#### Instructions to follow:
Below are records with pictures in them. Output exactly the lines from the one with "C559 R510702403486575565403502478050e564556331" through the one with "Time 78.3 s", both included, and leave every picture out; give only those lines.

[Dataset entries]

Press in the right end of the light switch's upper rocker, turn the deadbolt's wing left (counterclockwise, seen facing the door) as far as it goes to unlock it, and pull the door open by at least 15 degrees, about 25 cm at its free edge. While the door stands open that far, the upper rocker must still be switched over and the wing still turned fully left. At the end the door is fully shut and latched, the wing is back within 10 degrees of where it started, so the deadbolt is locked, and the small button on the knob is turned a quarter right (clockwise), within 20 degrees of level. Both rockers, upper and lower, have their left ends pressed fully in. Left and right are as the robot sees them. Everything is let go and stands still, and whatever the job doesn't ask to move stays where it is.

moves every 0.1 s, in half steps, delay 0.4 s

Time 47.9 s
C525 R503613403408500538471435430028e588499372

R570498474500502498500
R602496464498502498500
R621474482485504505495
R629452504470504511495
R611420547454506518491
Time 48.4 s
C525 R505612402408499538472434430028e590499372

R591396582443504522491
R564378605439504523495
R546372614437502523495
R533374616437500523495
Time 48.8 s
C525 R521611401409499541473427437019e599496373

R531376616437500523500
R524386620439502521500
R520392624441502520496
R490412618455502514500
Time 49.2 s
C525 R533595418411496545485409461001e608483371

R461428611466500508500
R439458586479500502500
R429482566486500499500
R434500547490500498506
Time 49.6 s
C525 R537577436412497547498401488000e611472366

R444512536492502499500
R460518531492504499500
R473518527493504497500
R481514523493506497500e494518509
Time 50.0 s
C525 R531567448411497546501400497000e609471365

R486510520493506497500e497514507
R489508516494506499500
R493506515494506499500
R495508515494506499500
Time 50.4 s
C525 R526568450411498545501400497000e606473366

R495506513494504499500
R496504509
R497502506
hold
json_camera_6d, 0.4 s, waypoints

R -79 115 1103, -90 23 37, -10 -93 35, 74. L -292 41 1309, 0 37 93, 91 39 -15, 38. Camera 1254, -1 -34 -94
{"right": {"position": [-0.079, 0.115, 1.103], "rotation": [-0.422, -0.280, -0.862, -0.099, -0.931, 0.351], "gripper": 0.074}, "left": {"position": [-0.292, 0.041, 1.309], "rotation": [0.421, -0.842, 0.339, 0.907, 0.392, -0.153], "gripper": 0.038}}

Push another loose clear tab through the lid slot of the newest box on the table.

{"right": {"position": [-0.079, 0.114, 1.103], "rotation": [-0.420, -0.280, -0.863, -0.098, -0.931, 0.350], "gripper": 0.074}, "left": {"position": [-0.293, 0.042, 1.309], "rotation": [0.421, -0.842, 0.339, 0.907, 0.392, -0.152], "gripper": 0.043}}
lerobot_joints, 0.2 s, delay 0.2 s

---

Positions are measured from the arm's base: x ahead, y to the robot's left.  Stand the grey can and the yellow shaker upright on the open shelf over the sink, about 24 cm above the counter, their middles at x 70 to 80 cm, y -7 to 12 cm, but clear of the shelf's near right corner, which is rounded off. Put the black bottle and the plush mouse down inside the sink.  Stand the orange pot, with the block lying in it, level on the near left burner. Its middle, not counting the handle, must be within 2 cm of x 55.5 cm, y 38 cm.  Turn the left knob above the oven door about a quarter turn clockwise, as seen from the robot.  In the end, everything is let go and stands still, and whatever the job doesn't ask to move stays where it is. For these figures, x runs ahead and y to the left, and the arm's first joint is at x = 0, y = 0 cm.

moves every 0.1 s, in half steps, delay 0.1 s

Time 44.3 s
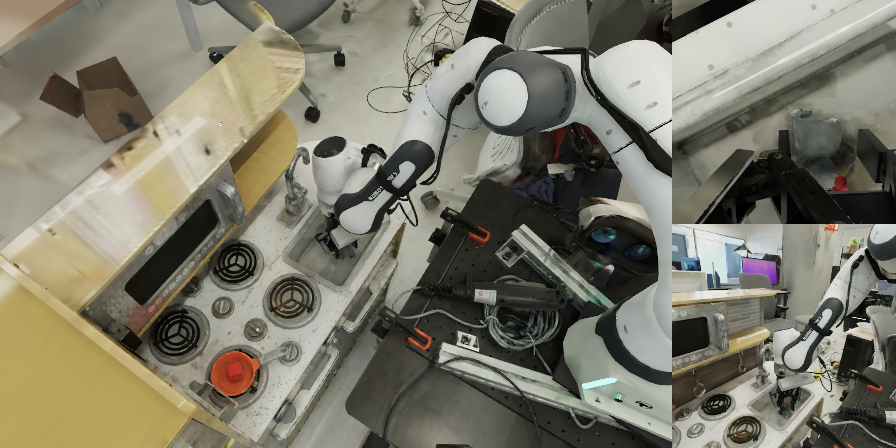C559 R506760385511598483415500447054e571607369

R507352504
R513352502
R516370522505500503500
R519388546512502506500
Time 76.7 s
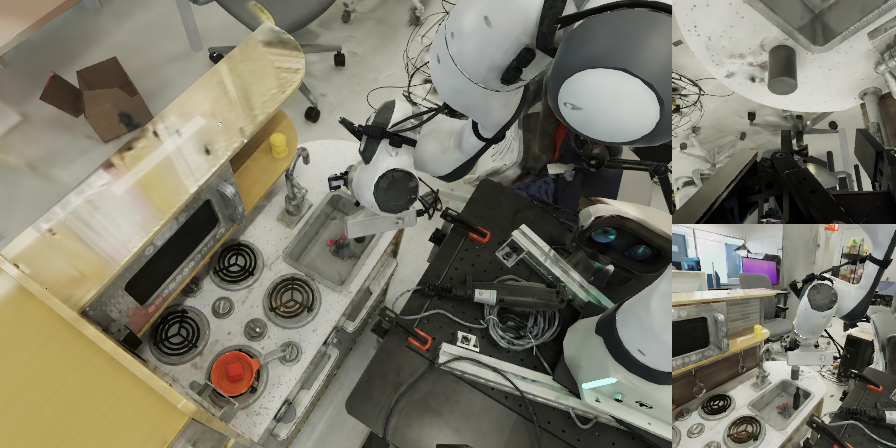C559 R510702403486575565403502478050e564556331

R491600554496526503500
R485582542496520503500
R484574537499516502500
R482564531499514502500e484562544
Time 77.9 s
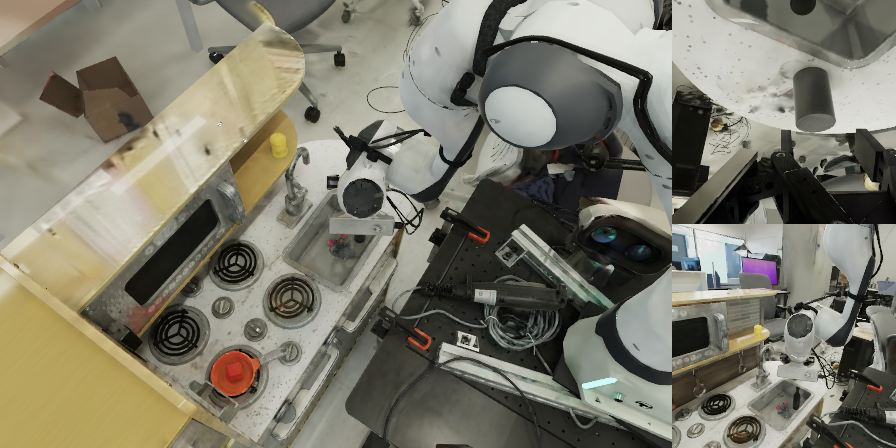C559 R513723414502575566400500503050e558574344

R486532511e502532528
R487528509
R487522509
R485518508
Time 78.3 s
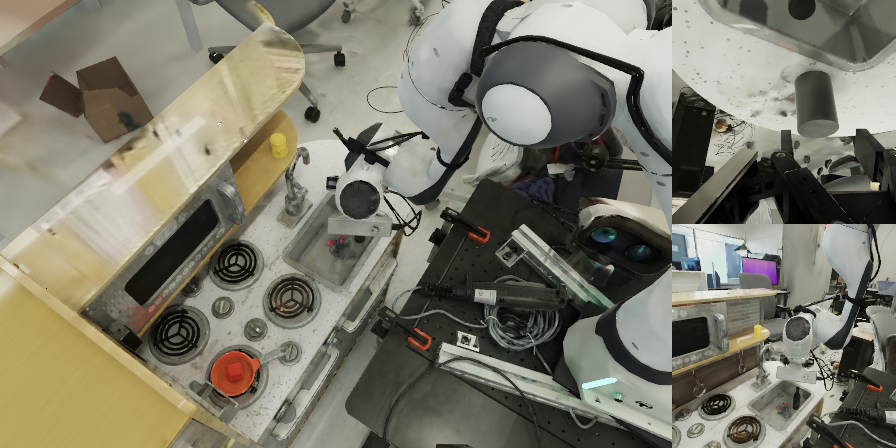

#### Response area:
C559 R510702403486575565403502478050e564556331

R491600554496526503500
R485582542496520503500
R484574537499516502500
R482564531499514502500e484562544
Time 77.9 s
C559 R513723414502575566400500503050e558574344

R486532511e502532528
R487528509
R487522509
R485518508
Time 78.3 s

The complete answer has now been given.